La tension monte entre le ministère marocain de la Justice et l’Association des barreaux du Maroc. Réunie en session d’urgence à Rabat le 15 mai 2026, l’Association a accusé le ministre de la Justice, Abdellatif Ouahbi, de revenir sur les compromis précédemment convenus autour du projet de réforme de la profession d’avocat, tout en dénonçant une atteinte à l’indépendance du barreau et de ses institutions.
Dans un communiqué particulièrement virulent, l’Association affirme que les bâtonniers des dix-sept barreaux du Royaume envisagent de convoquer des assemblées générales extraordinaires afin de présenter collectivement leur démission, en signe de protestation contre ce qu’ils qualifient d’« atteinte continue aux constantes et aux institutions symboliques de la profession ».
Les avocats menacent également de ne plus superviser les prochaines élections professionnelles, annonçant l’ouverture d’une « bataille existentielle » pour défendre l’indépendance du métier.
Une rupture avec les engagements pris par le gouvernement ?
L’Association des barreaux affirme que le chef du gouvernement, Aziz Akhannouch, avait auparavant manifesté une attitude « positive » et un engagement favorable aux propositions formulées par les représentants de la profession lors des discussions sur la réforme.
Selon le communiqué, plusieurs groupes parlementaires, aussi bien de la majorité que de l’opposition, avaient également soutenu des amendements destinés à renforcer les garanties d’indépendance de la profession.
Mais les avocats accusent désormais le ministre de la Justice d’avoir introduit des amendements oraux « contraires aux usages institutionnels », contenant, selon eux, des dispositions portant atteinte :
-à l’autonomie de la profession,
-aux mécanismes disciplinaires internes,
-à l’organisation autonome des barreaux,
-ainsi qu’à certaines garanties constitutionnelles.
Le bâtonnier au cœur de la controverse
L’un des principaux points de crispation concerne la place du bâtonnier dans l’organisation de la profession.
L’Association accuse Abdellatif Ouahbi de chercher à marginaliser cette institution historique de la justice marocaine et de transformer les bâtonniers en « adversaires » plutôt qu’en partenaires dans la défense des droits et des libertés.

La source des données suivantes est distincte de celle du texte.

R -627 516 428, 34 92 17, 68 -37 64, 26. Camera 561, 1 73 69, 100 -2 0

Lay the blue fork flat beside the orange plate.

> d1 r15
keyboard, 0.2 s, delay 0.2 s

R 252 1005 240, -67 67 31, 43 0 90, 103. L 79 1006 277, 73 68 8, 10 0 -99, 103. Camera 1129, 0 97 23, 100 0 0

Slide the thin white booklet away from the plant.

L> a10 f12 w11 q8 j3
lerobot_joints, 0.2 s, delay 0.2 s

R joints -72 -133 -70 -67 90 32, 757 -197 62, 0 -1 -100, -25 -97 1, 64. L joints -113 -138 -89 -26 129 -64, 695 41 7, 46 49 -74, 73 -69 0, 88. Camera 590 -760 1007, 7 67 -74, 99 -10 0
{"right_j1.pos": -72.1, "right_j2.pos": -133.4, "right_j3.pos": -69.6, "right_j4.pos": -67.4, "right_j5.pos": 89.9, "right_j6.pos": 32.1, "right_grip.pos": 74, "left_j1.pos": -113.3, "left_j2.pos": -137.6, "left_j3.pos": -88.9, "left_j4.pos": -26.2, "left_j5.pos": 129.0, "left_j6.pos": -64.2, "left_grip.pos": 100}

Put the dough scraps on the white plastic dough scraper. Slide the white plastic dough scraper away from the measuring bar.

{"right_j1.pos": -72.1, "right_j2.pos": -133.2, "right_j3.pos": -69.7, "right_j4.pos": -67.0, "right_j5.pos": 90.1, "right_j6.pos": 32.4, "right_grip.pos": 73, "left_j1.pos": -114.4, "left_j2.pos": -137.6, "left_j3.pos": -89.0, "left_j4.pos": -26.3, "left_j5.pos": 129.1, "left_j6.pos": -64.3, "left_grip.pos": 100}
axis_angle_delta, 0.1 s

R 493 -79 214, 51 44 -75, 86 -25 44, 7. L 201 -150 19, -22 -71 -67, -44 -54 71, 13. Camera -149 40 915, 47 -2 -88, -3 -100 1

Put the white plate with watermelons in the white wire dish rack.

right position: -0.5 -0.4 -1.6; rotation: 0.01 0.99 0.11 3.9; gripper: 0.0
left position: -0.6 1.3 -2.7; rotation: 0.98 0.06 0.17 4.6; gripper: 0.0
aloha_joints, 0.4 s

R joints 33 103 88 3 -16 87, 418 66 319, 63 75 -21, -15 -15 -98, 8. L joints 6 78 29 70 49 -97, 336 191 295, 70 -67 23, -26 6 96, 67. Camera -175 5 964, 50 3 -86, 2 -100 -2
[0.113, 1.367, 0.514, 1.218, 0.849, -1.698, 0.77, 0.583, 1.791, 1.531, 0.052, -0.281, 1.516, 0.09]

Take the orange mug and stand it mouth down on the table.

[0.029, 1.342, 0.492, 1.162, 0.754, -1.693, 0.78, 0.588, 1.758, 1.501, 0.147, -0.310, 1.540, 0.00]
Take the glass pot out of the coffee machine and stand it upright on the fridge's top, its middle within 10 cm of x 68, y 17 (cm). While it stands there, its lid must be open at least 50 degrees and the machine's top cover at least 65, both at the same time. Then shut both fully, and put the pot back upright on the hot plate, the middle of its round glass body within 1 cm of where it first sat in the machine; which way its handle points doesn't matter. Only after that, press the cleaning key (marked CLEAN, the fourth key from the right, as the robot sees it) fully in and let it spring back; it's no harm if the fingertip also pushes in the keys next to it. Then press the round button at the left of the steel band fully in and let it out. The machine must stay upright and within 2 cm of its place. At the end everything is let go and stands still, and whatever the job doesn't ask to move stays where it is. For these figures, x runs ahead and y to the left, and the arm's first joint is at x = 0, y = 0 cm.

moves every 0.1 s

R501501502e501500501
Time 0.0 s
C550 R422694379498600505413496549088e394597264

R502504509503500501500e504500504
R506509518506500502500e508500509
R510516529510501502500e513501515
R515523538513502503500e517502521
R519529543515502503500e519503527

Le communiqué évoque même un climat de « défi » et un langage jugé « inacceptable » lors des discussions autour du projet de loi, allant jusqu’à dénoncer des motivations relevant, selon les auteurs du texte, de « règlements de comptes personnels ».
Une nouvelle crise autour de la réforme judiciaire
Cette confrontation intervient dans un contexte plus large de débats sur la réforme du système judiciaire marocain et sur l’équilibre entre modernisation institutionnelle et préservation de l’indépendance des professions judiciaires.
Le ministère de la Justice défend de son côté une réforme destinée à adapter le cadre légal de la profession aux évolutions contemporaines du système judiciaire et aux exigences de gouvernance.
Mais du côté des avocats, le ton employé ces derniers jours montre que la crise dépasse désormais le simple désaccord technique pour devenir un conflit politique et institutionnel majeur entre le barreau et le ministère.
L’Association des barreaux insiste enfin sur le fait que toute tentative de division entre générations d’avocats ou entre composantes de la profession « est vouée à l’échec », rappelant que la force du barreau marocain a toujours reposé sur son unité et ses traditions professionnelles.